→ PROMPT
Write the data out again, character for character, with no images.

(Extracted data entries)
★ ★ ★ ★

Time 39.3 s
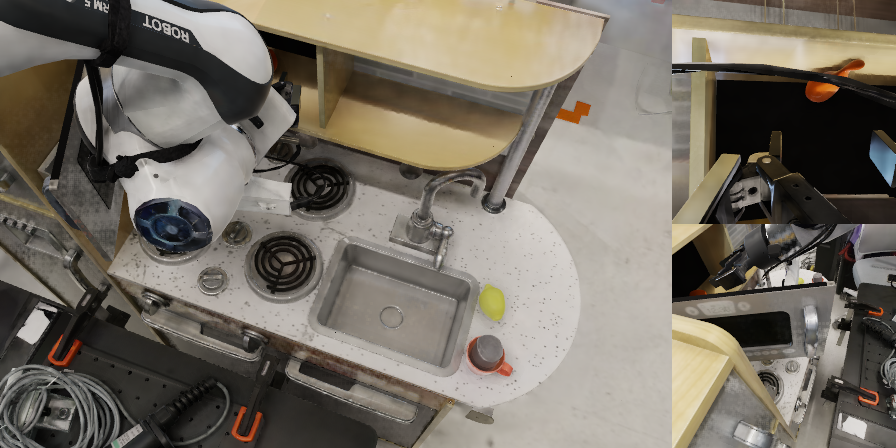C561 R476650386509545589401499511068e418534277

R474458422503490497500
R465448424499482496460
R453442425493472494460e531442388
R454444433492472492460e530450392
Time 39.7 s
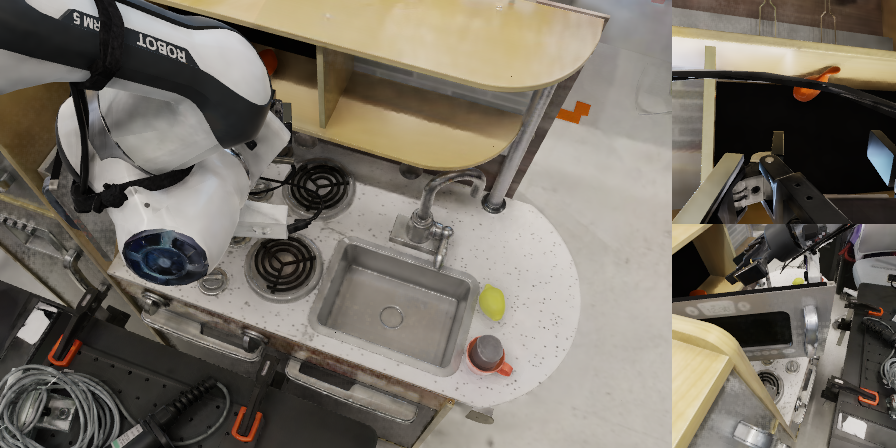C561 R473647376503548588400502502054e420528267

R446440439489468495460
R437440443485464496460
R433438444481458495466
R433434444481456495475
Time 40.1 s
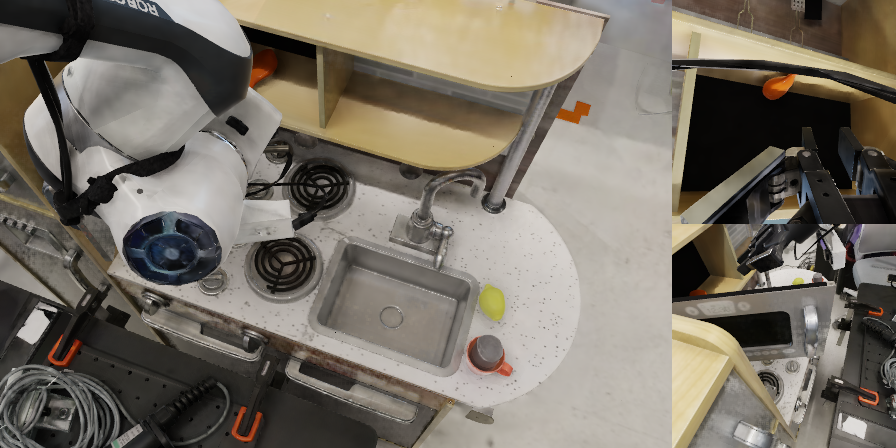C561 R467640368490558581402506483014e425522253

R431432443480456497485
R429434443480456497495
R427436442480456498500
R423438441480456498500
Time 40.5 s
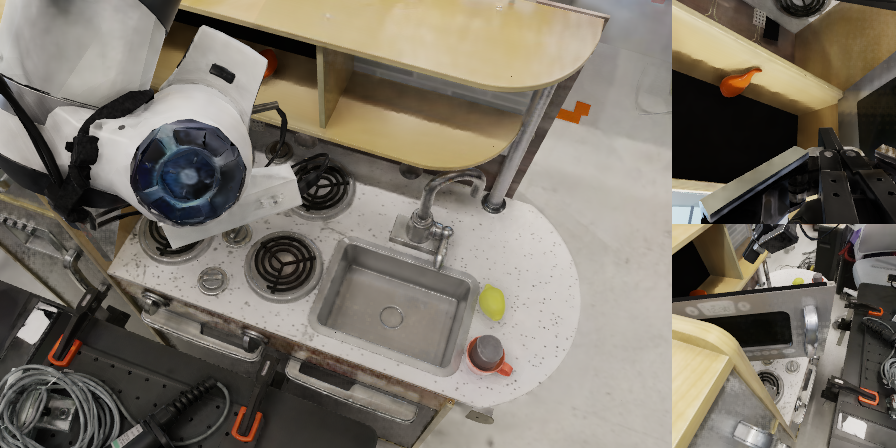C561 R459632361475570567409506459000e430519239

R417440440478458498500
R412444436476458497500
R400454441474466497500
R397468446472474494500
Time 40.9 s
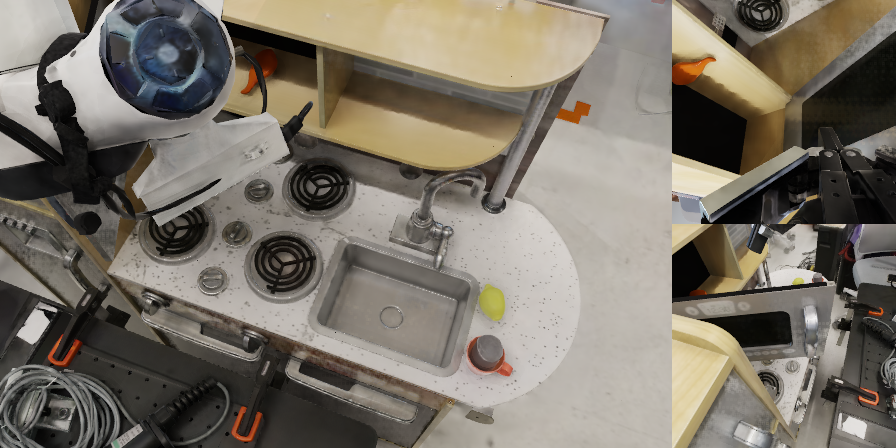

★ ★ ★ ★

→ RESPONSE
Time 39.3 s
C561 R476650386509545589401499511068e418534277

R474458422503490497500
R465448424499482496460
R453442425493472494460e531442388
R454444433492472492460e530450392
Time 39.7 s
C561 R473647376503548588400502502054e420528267

R446440439489468495460
R437440443485464496460
R433438444481458495466
R433434444481456495475
Time 40.1 s
C561 R467640368490558581402506483014e425522253

R431432443480456497485
R429434443480456497495
R427436442480456498500
R423438441480456498500
Time 40.5 s
C561 R459632361475570567409506459000e430519239

R417440440478458498500
R412444436476458497500
R400454441474466497500
R397468446472474494500
Time 40.9 s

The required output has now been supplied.